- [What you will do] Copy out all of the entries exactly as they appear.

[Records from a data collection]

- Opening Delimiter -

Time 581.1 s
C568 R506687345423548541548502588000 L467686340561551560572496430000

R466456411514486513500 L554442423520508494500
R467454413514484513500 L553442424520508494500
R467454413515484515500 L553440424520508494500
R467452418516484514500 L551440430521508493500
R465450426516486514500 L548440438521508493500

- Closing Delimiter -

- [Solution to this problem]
Time 581.1 s
C568 R506687345423548541548502588000 L467686340561551560572496430000

R466456411514486513500 L554442423520508494500
R467454413514484513500 L553442424520508494500
R467454413515484515500 L553440424520508494500
R467452418516484514500 L551440430521508493500
R465450426516486514500 L548440438521508493500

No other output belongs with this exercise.